Finland has no named exceptional or individual-case reimbursement mechanism for esketamine — the standard Kela criteria govern. The honest fallbacks are limited:

  • Off-label ketamine is occasionally used in psychiatric settings — typically in hospital care, at the treating department's discretion — but Finland has no established private ketamine-infusion market, so it is not a service you can book. If you compare providers for supervised esketamine instead, our clinic-choice guide lists the questions to ask.
  • Clinical trials are free by definition, but the current Finnish moment is a lull: ten trials are tracked for Finland and none is active or recruiting as of July 2026, so the realistic options are trial sites elsewhere in Europe — see the trials guide for how to search.

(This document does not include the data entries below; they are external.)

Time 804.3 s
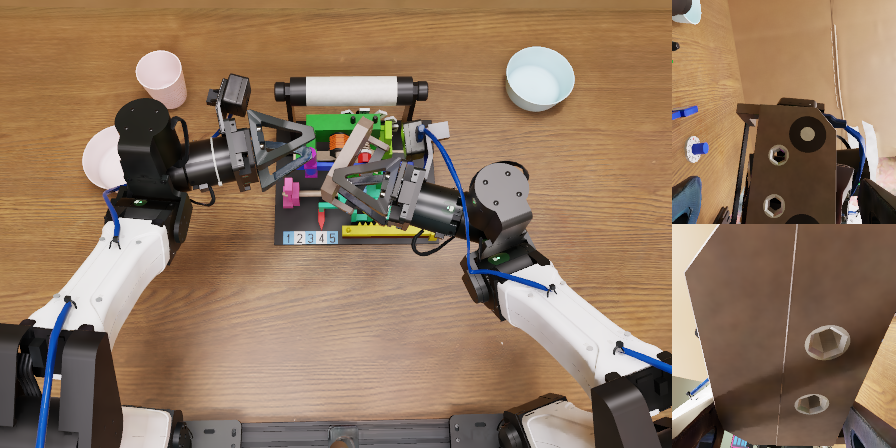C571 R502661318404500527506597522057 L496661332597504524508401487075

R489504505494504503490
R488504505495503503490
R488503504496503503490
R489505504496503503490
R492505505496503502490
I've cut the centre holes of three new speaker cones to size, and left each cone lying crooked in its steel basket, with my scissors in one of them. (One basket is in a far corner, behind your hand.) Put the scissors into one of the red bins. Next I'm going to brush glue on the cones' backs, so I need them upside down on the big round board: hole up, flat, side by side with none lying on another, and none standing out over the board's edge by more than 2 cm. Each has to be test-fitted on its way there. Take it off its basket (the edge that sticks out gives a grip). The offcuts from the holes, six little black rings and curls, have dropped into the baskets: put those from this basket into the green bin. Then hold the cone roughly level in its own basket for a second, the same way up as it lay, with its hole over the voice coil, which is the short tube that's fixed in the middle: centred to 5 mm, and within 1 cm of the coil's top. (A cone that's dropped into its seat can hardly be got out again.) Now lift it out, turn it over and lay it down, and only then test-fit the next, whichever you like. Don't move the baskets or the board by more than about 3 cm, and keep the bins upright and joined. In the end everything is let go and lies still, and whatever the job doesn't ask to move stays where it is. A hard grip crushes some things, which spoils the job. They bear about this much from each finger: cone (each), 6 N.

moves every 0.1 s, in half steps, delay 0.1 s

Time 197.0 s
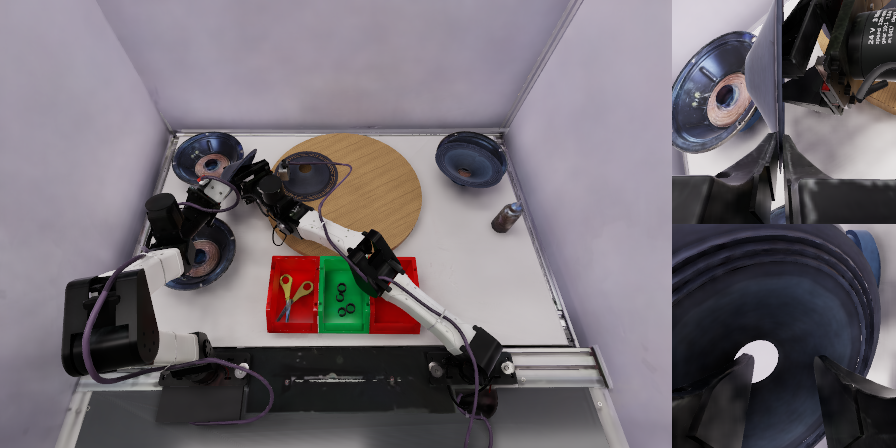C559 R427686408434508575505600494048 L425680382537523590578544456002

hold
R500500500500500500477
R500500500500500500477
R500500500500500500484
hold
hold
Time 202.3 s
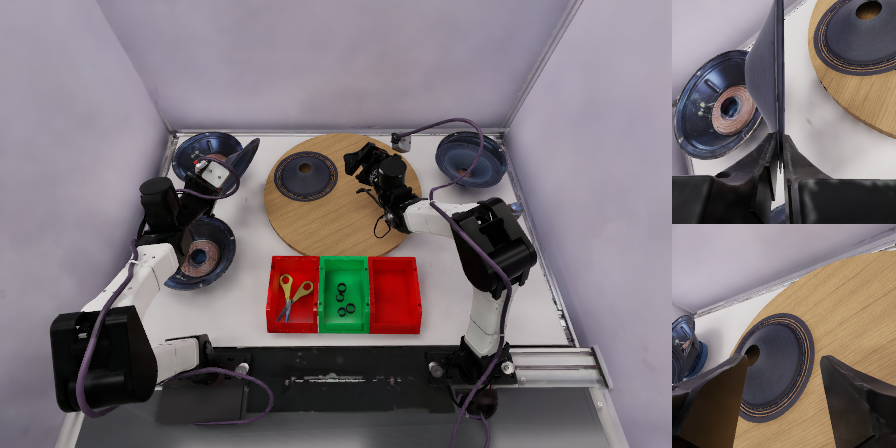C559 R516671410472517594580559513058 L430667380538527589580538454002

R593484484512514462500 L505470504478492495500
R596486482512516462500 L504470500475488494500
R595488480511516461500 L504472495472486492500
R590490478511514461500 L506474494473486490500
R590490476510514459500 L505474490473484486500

Frequently asked questions

Is Spravato reimbursed in Finland?

Yes — Kela has reimbursed it since August 2023 under restricted entitlements 3062 (40 per cent of the medicine's price) and 1539 (100 per cent). The criteria are strict: treatment-resistant depression on an SSRI or SNRI, a MADRS score of at least 31, and at least three failed treatments with attached psychotherapy, one a combination, all documented in a psychiatrist's B-statement.

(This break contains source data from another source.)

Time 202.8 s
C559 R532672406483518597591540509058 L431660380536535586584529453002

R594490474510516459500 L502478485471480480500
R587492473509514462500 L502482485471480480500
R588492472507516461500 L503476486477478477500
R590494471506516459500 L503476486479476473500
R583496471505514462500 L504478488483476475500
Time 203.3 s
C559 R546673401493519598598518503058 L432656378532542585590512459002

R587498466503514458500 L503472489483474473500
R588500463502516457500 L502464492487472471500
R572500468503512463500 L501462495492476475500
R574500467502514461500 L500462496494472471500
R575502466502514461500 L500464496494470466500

What is the difference between codes 3062 and 1539?

Code 3062 is restricted basic reimbursement — 40 per cent of the medicine's price. Code 1539 is restricted special reimbursement — 100 per cent — for patients whose severe mental disorder is additionally demonstrated as required for entitlement 112. The medical criteria for esketamine itself are the same under both.

Can I be treated at a private clinic?

Yes — this is the point of the pharmacy-dispensing model. The reimbursed spray is dispensed to you at a pharmacy and administered under supervision at a healthcare unit, which can be an outpatient or private psychiatric clinic. Kela's reimbursement covers the medicine either way; the private clinic's visit fees are self-paid.

Why is Finland's bar so much higher than Germany's?

Germany reimburses after two failed antidepressants; Finland requires three failed treatments with attached psychotherapy, one a combination, plus a MADRS of at least 31 — it reimburses late, but then pays properly, up to 100 per cent. The Europe-wide reimbursement map compares every country's criteria side by side.

Sources

  1. Kela: entitlement 3062 — esketamine, restricted basic reimbursement (criteria)
  2. Kela: entitlement 1539 — esketamine, restricted special reimbursement (criteria)
  3. Blossom: Medical access in Finland
  4. Blossom: Finland country report
  5. EMA: Spravato (esketamine) EPAR
  6. Reimbursement Pathways for Psychedelic Therapies in Europe — Magnetar Access × Blossom (2025)

This guide is for general information only and is not medical advice, a diagnosis, or a recommendation of any treatment. Regulations and reimbursement rules change; always verify current requirements with your insurer and discuss your options with a licensed clinician who knows your history. If you are in crisis, contact your local emergency number or a crisis line immediately.

This guide awaits review by a licensed medical professional.